13. Juli 2016

Klimawandel und Sicherheit

Vor einigen Wochen wurde ich gefragt, ob ich einen Artikel für Le Monde Diplomatique zu den sicherheitspolitischen Auswirkungen des Klimawandels schreiben wolle. Daraus ist nichts geworden, nachdem sich herausstellte, dass vor einem Jahr an selber Stelle genauso ein Artikel bereits erschienen war, der jetzt einfach nochmal abgedruckt wird. Ich habe also nach einer guten Woche Recherche die Arbeit an dem Artikel wieder abbrechen müssen und mich wieder meinem Standardthema Terrorismus zugewandt.

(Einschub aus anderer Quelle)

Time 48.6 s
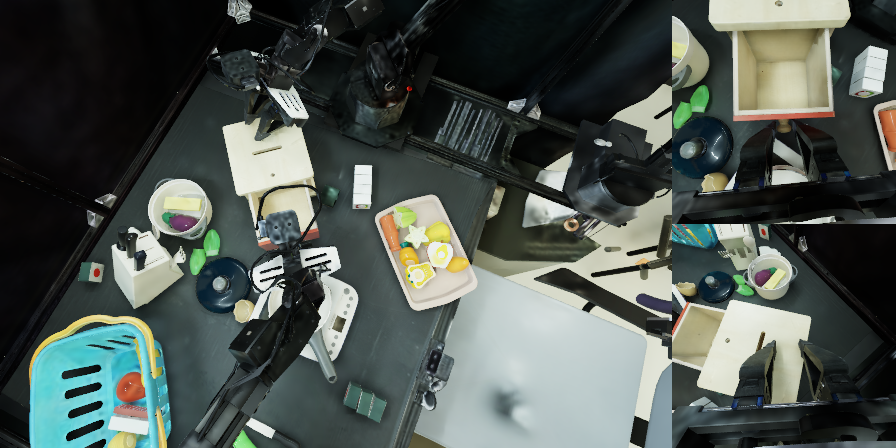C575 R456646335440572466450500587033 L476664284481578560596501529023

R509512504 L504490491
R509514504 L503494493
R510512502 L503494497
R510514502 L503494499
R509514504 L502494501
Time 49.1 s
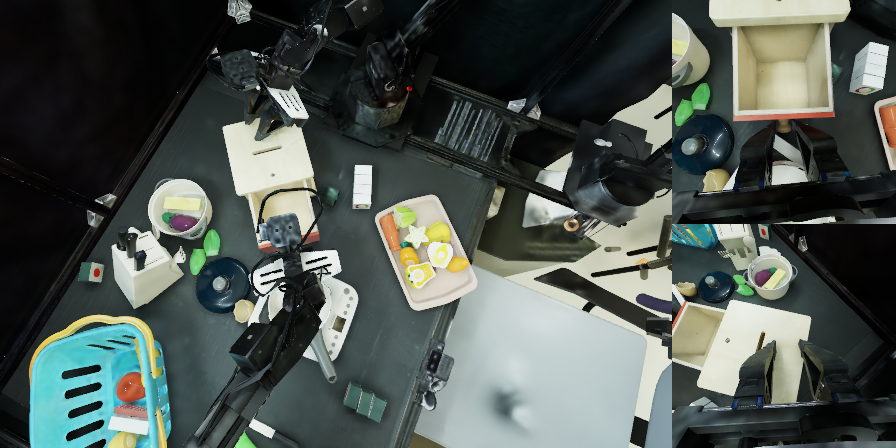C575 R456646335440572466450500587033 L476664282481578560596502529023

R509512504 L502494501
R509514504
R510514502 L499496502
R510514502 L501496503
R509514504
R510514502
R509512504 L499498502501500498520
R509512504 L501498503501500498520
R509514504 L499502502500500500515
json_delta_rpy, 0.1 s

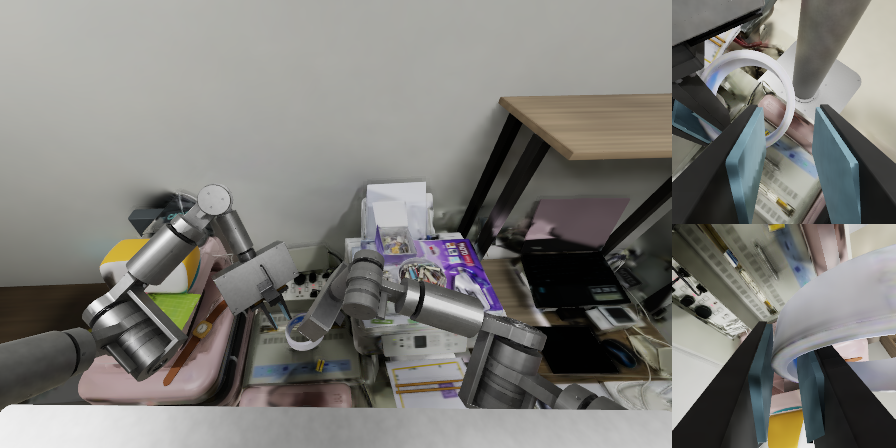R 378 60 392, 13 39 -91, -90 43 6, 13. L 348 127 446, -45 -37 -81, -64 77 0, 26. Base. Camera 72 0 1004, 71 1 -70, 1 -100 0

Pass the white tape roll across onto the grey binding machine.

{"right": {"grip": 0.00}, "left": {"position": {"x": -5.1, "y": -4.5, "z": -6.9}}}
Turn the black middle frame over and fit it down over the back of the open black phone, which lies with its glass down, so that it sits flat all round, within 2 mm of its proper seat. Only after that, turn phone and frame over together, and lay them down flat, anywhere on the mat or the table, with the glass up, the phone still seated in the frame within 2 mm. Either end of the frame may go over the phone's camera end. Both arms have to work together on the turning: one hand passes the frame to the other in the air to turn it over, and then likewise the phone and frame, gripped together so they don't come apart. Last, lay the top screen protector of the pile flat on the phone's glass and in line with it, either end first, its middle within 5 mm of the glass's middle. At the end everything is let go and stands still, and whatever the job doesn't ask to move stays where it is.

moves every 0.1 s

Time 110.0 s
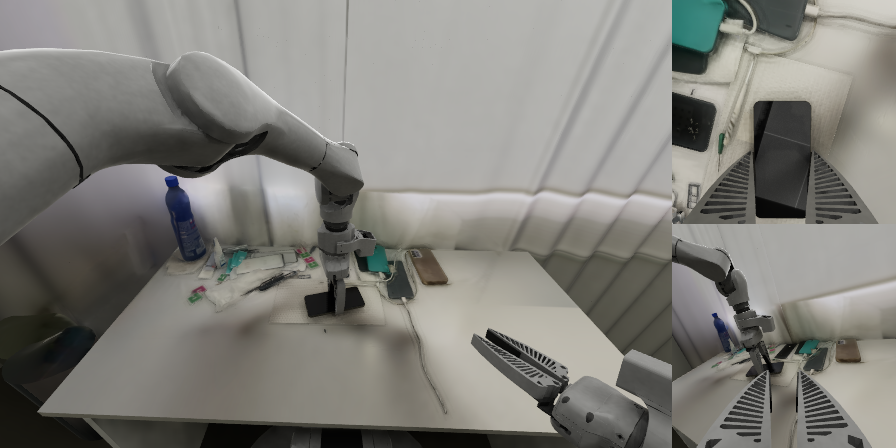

Zwei Beobachtungen, die ich in dieser kurzen Zeit machen konnte, haben mich aber beeindruckt:

1) Ganz egal, wie bescheuert uns die Diskussion in den USA zu diesem Thema oft erscheinen mag, es gibt eine Institution, die bereits seit mindestens 10-15 Jahren den anthropogenen Klimawandel und dessen sicherheitspolitische Relevanz als unumstößliche Tatsache akzeptiert, und das sind die US-Streitkräfte.
Pentagon wie Streitkräfte selbst haben eine Reihe von Strategiepapieren veröffentlicht, in denen genau dies expressis verbis festgehalten wird und die entsprechenden Schlüsse daraus gezogen werden. Die kontroverse politische Diskussion des Klimawandels, insbesondere seitens republikanischer Seite in den USA, findet genau zero Resonanz bei den Militärs und wird mit dem trockenen Hinweis abgefertigt, dass man nicht warten könne, bis man 100% Sicherheit habe, denn dann sei es leider zu spät. Es zeigt sich wieder einmal, dass die nüchternsten Realisten nicht in der Politik zu finden sind, sondern beim Militär. Inzwischen sind laut einer Direktive des Pentagon alle Regionalkommandos verpflichtet, bei sämtlichen Planungen und Entscheidungen die Klimaerwärmung und ihre Folgen mit zu berücksichtigen.

Bildergebnis für pentagon
Nüchterne Realisten, zumindest auf Arbeitsebene
2) Während die öffentliche Diskussion zu diesem Thema gerne in Katastrophenszenarien schwelgt (allen voran Harald Welzer), befassen sich die Militärs mit den praktischen Problemen, die auf sie zukommen werden, wie auf viele andere Institutionen eben auch. Höhere Temperaturen stellen zum Beispiel andere Anforderungen an Soldaten und Material. Wie stellt man also sicher, dass Transport- und Waffensysteme auch zukünftig zuverlässig funktionieren bzw. dass die Soldaten mit den höheren Temperaturen klarkommen? Die Infrastruktur ist durch den Klimawandel gefährdet. Wenn etwa der Asphalt zu weich wird, was bereits vorgekommen ist, können Flugzeuge nicht mehr starten, ganz egal, wie wichtig das in dem Moment vielleicht wäre. Wenn eine Marinebasis wie die in Norfolk/Virginia durch einen Supersturm wie Sandy und anschließende Überflutung getroffen wird, ist nicht nur die US-Marine vorübergehend teilweise außer Gefecht, es könnten auch Milliardenwerte an Material verloren gehen. Davor muss man sich schützen. Oder, das US-Militär geht davon aus, dass es in Zukunft vermehrt zu internationalen Katastropheneinsätzen herangezogen wird. Welche personellen/organisatorischen/materiellen Fähigkeiten braucht man hierfür? Was in den Überlegungen hingegen nur eine untergeordnete Rolle spielt, sind die apokalyptischen Konfliktszenarien, die sonst gerne diskutiert werden. Von einer durch den militärisch-industriellen Komplex gesteuerten Versicherheitlichung der Klimapolitik zugunsten der Streitkräfte kann zumindest auf dieser Basis keine Rede sein (so, etwas überspitzt zusammengefasst, Omnid Nouripour vor einigen Jahren in der Zeitschrift Internationale Politik). Weniger Drama und mehr Alltag, lässt sich auf Basis der Veröffentlichungen des Pentagon und der US-Streitkräfte die Diskussion vielmehr zusammenfassen.

Sandy von oben
Klimawandel passiert und wird die gesamte Gesellschaft noch vor große praktische Herausforderungen stellen. Naturgemäß auch das Militär. Wie könnte es anders sein?